Erudition That’s Not Just Skin Deep

“Egypt is magic” is a cultural assumption that dates back millennia. In part, it was a narrative which the ancient Egyptians promoted about themselves; magicians were a part of their culture, and their civilisation was ancient enough that over time understanding of its earlier phases passed into legend and myth as much as official history. (More time passed between the Great Pyramid’s construction and the dawning of Christianity than have passed between now and the Crucifixion, after all.)

It was also a bit of PR which numerous other Mediterranean cultures bought into, and became a recurring assumption in European culture as a whole.

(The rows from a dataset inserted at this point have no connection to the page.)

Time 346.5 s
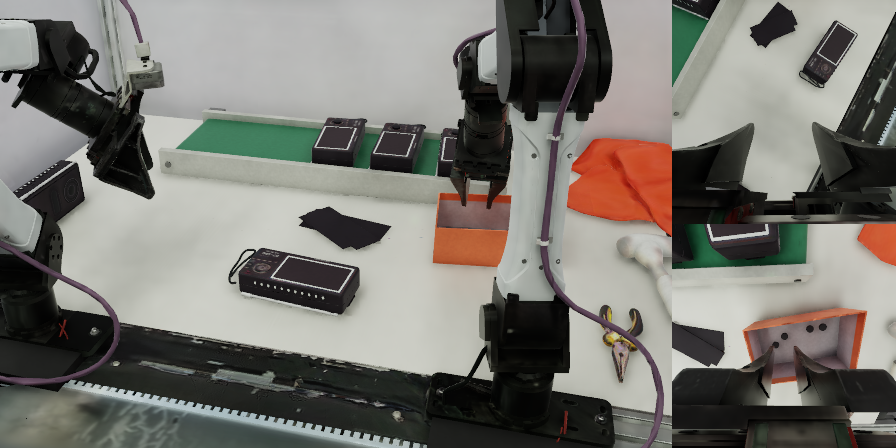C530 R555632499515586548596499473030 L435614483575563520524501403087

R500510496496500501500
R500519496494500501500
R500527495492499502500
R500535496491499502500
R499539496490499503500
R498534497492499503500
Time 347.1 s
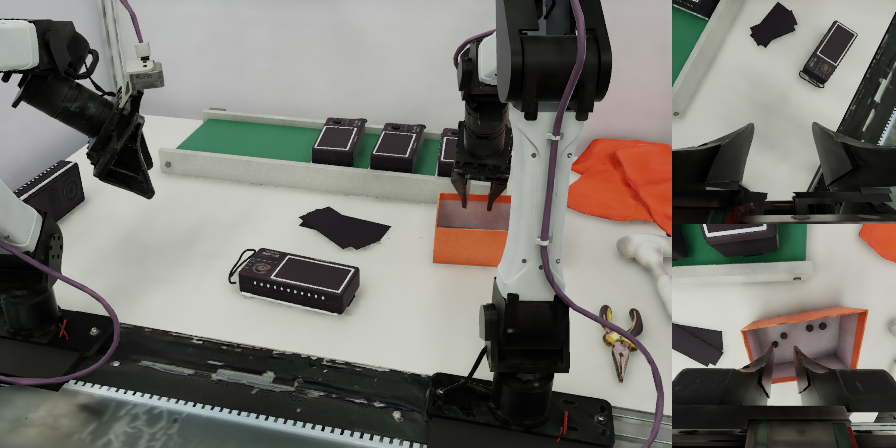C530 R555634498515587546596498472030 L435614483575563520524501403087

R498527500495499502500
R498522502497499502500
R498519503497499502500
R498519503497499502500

The Greeks bought into it, the Romans bought into it, Jewish sources like Exodus and the Talmud bought into it, and so it’s no surprise that much of Christendom bought into it, Enlightenment-era Freemasons and other such esoteric societies bought into it – particularly after Napoleon’s invasion of Egypt rekinded a general interest in Egyptology, the Golden Dawn bought into it to the extent that most of their rituals involved extensive riffs on Egyptian myth, and Crowley bought into it so hard that his Book of the Law was steeped in Egyptian imagery and received during a honeymoon in Cairo.

Many occult practitioners like to hype up the extent to which they are participating in a tradition which winds its way back through the ages to ancient Egypt. The extent to which is the case has always been doubtful. The myth that the tarot dates back to Egyptian times seems to have little to no basis in fact, and the Golden Dawn’s rituals reflect tentative Victorian reconstructions of Egyptian religion more than they do actual practices handed down through the years by a centuries-old tradition.

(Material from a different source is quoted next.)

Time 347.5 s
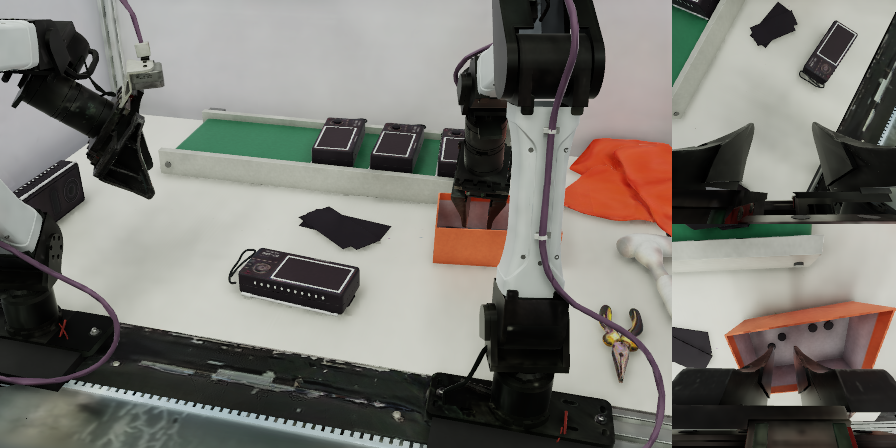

However, whilst there is little evidence for a tradition passed down on an institutional or personal level – no secret society or Sith-style chain of master and apprentice winding its way back through the years to connect modern occult groups to the practitioners of ancient Egypt, there is evidence for a literary or textual tradition being passed down – concepts in Egyptian writing on the subject of magic which ended up in some fashion influencing the medieval grimoires which Renaissance and Enlightenment-era magicians would then develop in their own directions and make their own additions to.

Perhaps the most extensive collection of material we have on Egyptian magical practices are what’s known as the Greek Magical Papyri, a collection of magical texts – including what seem to be the handbooks used by actual practicing magicians – that had been accumulated in private collections in the post-Napoleon burst of Egyptological research.